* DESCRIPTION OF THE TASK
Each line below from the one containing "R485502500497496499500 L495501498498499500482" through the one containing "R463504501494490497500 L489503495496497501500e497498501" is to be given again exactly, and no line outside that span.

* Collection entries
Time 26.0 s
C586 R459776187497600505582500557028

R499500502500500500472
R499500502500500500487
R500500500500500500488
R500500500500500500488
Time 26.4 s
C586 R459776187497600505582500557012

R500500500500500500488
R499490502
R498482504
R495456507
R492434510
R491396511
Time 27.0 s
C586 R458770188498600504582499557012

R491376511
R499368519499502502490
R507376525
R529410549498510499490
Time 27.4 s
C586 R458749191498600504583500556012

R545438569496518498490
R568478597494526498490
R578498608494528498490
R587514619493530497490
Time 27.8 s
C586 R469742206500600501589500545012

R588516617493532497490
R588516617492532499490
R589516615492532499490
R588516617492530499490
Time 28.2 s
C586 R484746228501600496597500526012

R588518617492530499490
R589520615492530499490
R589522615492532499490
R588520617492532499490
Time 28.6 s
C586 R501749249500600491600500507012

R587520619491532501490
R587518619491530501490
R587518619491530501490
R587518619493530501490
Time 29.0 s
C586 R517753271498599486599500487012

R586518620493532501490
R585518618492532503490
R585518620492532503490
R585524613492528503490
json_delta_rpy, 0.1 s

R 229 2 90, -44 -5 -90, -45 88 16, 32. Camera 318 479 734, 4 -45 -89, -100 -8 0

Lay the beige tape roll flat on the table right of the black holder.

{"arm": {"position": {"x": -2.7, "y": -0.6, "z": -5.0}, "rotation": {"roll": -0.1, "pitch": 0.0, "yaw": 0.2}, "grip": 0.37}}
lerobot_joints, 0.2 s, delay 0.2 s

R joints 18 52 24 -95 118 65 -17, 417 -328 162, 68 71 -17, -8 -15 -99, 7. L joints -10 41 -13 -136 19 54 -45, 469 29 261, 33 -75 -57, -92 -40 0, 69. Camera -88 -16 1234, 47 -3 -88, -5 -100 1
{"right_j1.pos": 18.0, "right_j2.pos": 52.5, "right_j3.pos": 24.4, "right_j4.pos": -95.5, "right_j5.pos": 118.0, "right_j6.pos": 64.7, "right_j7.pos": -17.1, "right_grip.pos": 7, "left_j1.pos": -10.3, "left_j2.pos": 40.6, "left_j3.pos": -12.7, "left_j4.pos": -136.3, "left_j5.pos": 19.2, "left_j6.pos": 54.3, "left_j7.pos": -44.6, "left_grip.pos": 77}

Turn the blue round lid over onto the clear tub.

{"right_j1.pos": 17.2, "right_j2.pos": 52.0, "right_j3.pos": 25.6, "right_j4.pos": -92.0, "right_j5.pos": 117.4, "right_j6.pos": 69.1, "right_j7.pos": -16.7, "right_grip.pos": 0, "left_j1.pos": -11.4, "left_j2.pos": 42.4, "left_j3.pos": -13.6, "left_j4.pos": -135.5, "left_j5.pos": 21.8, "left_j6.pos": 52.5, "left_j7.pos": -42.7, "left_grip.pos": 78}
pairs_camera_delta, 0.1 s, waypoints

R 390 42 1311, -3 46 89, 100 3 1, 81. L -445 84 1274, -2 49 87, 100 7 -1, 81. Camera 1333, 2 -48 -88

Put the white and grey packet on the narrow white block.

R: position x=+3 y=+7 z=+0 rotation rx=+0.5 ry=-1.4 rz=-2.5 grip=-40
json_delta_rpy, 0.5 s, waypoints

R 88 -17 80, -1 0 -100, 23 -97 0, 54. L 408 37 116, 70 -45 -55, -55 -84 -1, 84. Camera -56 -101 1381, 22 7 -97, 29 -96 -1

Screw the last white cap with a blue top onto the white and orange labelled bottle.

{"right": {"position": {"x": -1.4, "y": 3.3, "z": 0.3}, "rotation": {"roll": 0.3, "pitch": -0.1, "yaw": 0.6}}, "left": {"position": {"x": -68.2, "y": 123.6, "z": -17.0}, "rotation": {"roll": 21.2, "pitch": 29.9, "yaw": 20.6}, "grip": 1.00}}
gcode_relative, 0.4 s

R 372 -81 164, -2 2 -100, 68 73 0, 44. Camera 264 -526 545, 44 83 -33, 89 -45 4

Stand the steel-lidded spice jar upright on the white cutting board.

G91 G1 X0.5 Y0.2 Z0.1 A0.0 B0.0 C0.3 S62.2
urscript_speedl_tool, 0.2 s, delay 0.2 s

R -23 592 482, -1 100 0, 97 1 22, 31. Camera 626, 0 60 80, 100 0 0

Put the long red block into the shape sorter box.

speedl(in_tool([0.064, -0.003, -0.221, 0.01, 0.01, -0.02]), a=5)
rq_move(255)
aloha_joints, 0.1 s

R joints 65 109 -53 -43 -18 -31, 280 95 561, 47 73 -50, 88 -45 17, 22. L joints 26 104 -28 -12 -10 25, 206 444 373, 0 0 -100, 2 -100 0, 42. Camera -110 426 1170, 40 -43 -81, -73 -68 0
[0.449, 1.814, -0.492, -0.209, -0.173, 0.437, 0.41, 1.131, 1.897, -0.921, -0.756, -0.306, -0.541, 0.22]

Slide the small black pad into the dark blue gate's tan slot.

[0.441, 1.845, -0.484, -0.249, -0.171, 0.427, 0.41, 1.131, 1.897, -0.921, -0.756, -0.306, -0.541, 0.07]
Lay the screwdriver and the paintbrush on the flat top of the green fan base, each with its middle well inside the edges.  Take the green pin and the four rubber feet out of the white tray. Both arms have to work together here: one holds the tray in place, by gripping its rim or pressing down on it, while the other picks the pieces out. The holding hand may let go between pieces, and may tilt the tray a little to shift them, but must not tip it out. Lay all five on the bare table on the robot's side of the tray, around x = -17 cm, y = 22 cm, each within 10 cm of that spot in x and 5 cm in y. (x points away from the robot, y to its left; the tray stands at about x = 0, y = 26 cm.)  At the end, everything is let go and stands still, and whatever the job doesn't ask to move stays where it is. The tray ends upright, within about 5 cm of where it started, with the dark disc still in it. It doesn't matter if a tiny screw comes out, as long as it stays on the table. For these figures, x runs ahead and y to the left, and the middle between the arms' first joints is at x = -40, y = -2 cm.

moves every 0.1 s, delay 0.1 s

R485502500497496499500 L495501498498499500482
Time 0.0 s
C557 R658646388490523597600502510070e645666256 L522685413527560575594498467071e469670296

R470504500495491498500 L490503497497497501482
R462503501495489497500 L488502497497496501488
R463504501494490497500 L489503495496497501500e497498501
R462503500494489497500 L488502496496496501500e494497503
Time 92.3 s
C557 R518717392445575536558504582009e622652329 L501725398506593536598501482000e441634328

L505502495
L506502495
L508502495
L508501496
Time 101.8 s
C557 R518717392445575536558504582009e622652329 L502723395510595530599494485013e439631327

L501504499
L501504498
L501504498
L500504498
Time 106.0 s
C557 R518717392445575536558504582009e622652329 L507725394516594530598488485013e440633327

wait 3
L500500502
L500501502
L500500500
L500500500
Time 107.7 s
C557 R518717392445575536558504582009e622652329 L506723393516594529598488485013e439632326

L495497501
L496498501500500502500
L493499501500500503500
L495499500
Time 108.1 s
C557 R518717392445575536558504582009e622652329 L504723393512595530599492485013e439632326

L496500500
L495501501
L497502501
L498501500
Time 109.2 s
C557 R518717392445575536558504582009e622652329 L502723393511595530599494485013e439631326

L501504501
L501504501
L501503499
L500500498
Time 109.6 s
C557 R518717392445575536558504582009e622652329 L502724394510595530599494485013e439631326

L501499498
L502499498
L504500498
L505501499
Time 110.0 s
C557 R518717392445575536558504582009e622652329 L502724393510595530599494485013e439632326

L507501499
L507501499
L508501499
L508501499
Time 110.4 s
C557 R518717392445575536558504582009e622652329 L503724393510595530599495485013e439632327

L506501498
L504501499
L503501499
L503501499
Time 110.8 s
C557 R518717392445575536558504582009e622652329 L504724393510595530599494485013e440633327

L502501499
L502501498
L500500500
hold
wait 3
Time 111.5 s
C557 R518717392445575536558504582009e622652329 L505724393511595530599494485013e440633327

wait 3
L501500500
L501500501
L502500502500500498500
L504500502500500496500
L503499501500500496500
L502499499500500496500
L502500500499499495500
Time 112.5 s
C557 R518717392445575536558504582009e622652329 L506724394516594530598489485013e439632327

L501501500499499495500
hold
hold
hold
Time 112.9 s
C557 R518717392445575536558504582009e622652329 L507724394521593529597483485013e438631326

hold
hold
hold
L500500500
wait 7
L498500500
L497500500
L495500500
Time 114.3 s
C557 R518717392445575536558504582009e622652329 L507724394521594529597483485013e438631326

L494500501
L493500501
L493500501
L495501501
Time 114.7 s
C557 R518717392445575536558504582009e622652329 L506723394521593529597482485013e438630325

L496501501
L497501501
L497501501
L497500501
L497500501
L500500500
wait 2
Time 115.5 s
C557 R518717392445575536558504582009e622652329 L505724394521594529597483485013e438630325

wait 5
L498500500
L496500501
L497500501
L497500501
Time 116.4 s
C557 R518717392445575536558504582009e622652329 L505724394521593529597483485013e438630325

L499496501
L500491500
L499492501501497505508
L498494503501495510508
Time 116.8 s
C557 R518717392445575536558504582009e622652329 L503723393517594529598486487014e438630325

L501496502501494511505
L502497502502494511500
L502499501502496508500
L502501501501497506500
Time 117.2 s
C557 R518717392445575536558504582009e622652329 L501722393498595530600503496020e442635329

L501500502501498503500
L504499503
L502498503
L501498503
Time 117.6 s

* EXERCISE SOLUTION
R485502500497496499500 L495501498498499500482
Time 0.0 s
C557 R658646388490523597600502510070e645666256 L522685413527560575594498467071e469670296

R470504500495491498500 L490503497497497501482
R462503501495489497500 L488502497497496501488
R463504501494490497500 L489503495496497501500e497498501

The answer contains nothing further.